Vietnam is often discussed as a parallel to Iraq these days, but it is a superficial one, with one exception. Then as now, we witnessed a media too willing to serve as a mouthpiece for Republican and Democratic administrations alike and too able to ignore the history, reality, and hypocrisies of our approach and objectives in Vietnam. Shortly after the Tet Offensive, Walter Cronkite was both commended and scorned for stating on the CBS Evening News in February 1968 that “We are mired in stalemate.” Any assessment of Cronkite’s honesty or venality ignored the fact that, long before 1968, the Pentagon understood the condition of stalemate and politicians were unwilling or unable to withdraw American forces from Vietnam until 1975, seven years after that CBS broadcast and after tens of thousands more American troops had died there. As we have seen in our recent Iraq experience, the Pentagon’s steadfast reliability in the face of amazingly corrupt and incompetent policy-makers and media collusion with the Washington party line are still with us. As a result, men and women still die for the unclear objectives, impossible dreams, and incorrigible greed of those inside the Beltway.
Today two generations of Vietnamese struggle to create their own reality, made possible only after our complete military withdrawal. Today, our administrations encourage trade with, and travel to, an emerging capitalistic and peaceful Vietnam. Could this be an Iraqi future? If we leave now, it indeed could be. But if neoconservatism really is ascendant, we are staying, and thanks to Petrodollar Warfare, you can begin to understand why.
The United States is facing crises — an energy crisis, a national fiscal crisis, a petrodollar crisis. A phase in our modern American history is ending, and something new will be either forced upon us or chosen by us, or some combination of both. Neoconservatives, accepting a zero-sum game and having a startling lack of imagination, believe that we need only reject our classical liberal and republican traditions and forcibly change others, to the extent of taking over foreign oil-rich countries while intimidating fellow oil-importing countries. America is a great nation, but the world is far bigger and far more resourceful than George W. Bush and the neoconservatives can appreciate.

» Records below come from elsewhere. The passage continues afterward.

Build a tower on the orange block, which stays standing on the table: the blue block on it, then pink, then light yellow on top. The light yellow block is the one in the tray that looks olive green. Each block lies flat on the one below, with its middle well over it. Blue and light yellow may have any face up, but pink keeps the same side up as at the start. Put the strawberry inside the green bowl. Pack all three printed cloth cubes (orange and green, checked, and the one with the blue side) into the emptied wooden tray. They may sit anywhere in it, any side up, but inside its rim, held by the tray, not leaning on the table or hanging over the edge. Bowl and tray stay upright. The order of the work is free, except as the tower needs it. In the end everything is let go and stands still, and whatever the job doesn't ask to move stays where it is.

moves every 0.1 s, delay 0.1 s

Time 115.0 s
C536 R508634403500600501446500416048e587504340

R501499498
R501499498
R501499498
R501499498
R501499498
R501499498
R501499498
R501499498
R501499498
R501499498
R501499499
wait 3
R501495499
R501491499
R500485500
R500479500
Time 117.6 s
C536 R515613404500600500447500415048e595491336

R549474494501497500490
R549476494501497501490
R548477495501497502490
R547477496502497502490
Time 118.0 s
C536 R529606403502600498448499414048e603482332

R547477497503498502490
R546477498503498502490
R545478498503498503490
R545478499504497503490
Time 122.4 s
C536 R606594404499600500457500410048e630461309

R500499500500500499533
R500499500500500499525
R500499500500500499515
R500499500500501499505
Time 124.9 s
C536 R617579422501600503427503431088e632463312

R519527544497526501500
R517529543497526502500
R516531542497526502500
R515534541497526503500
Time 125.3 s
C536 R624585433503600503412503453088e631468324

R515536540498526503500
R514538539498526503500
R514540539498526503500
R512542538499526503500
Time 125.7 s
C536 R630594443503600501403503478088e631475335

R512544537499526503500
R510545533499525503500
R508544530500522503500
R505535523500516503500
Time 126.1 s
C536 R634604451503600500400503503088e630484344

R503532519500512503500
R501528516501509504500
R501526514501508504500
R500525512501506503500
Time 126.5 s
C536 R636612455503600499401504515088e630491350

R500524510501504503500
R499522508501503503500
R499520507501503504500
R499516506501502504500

The solid performance of the euro both before and since the invasion of Iraq and the emergence of a competing petroeuro continue to evolve, seemingly unaffected by our adventure in Iraq and, ironically, even encouraged by it. The economic marketplace seeks comparative value in currency, in businesses, in policies, and in countries. Thus the millions of economic and financial transactions worldwide persist and eventually prevail, while Washington neoconservatives nervously finger their beads and seek to implement a global command economy.
Thomas Jefferson clearly envisioned the disaster that would befall America if media were restrained, if citizens were uninformed and too trusting of government proclamations, and if the excessive political influence of big business and special interests were metastasized in the corridors of political power and at the door of the US Treasury. While Jefferson had some familiarity with the Jacobins in revolutionary France, it is doubtful he envisioned the neoconservative persuasion and its inane and warlike approaches to solving critical problems of excessive debt, decades of a military “subsidy” artificially depressing domestic oil prices, and currency collapse. He might have addressed our current and coming crisis as an oil-dependent nation in terms he knew and loved best — classical liberal values of free speech, free trade, and free action, constitutional restraint of centralized government power, strict limitations on executive power, trust in the creativity and productive power of Americans themselves, and possibly, the occasional usefulness of refreshing “the tree of liberty with the blood of tyrants” — tyrants he fully expected to be hiding out in a city called Washington.